As Appellee notes, the Commonwealth charged him with strangulation
and simple assault. While strangulation does not require evidence of physical
injury, in order to convict Appellee of simple assault pursuant to 18 Pa.C.S.
§ 2701(a)(1), the Commonwealth is required to prove beyond a reasonable
doubt that he either caused or attempted to cause bodily injury. Consistent
with the Majority’s recitation of fact, both the investigating police officer and
the complainant previously testified during the preliminary hearing that no
such injuries occurred. See Majority Opinion at 1 (quoting Trial Court Opinion
-4- J-A07029-25
at *1 (“the investigating officer testified that he observed no injuries to [the
accuser, who] also testified at the preliminary hearing and she did not
reference any injuries”)). Appellee requested discovery of any photographs
in this case and the Commonwealth provided the physical evidence it
possessed at that juncture. None of that evidence apparently supported the
simple assault charge. Thus, throughout the extended plea negotiations,
Appellee was fully aware that the Commonwealth persisted in prosecuting the
simple assault despite lacking any evidence of injury beyond the accuser’s
anticipated testimony. That knowledge undoubtedly affected his plea
negotiations.
Then, following jury selection and with less than one week before trial,
the Commonwealth discovered evidence of injury. That last-minute
revelation, which was due entirely to the prosecution’s practice of deferring
its investigation, not only surprised Appellee on the cusp of trial, but it also
undermined his prior plea negotiations.

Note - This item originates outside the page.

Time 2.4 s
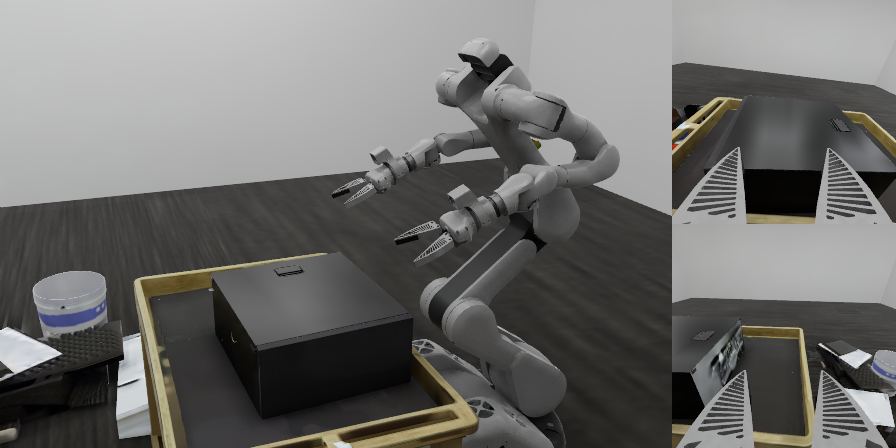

Indeed, the prosecutor conceded, “In
light of the new evidence, it does strengthen my case.” N.T., 4/17/24, at 39.
Conversely, Appellee’s counsel indicated during argument, “An offer
had been made. And had we had th[is] evidence, my client would have
accepted the offer. It impacted his knowing and intelligent decision making
at the time the offer was rejected.” Id. at 20. The record does not indicate
the precise terms of the prior negotiations beyond the Commonwealth’s offer
to reduce the grading of strangulation from a second-degree felony to a
-5- J-A07029-25
misdemeanor. However, bolstered by the recent evidence of physical injury,
the Commonwealth’s revised offer was limited to an open plea to both of the
instant offenses, in exchange for a recommendation that Appellee’s sentence
would be imposed consecutive to other unrelated offenses that he would also
be required to “plea as charged.” Id. at 39 The failure to garner the
information timely, at least when the case was listed for trial in 2022, impacted
Appellee’s decision to reject the prior offers; now fortified with the new
evidence, the Commonwealth’s only offer was an open plea as part of a global
agreement across multiple docket numbers unrelated to this case. Id. This
unfair outcome is the harm that the trial court sought to remedy by granting
the motion in limine.
While the Majority proffers a continuance as the appropriate remedy in
this case, what benefit would a continuance provide Appellee at his juncture
where he has already rejected the Commonwealth’s plea offer based on what
he believed the evidence to be, only to be confronted unexpectedly with the
new evidence on the eve of trial? The harm to be cured is not that the late
disclosure impacted his ability to prepare for trial. Rather, the new evidence
undermined Appellee’s position throughout the extended plea negotiations.
That is the crux of the trial court’s analysis, which I find convincing.
Overall, I believe that the Commonwealth’s nominal compliance with
Rule 573 was prejudicial to Appellee, specifically, and the Majority’s
endorsement of this practice encourages the Commonwealth to conduct its
-6- J-A07029-25
pretrial investigations as late as possible, notwithstanding any harm that
might befall a criminal defendant.
Hence, I respectfully dissent from the Majority’s decision to vacate the
portion of the trial court order excluding the two photographs.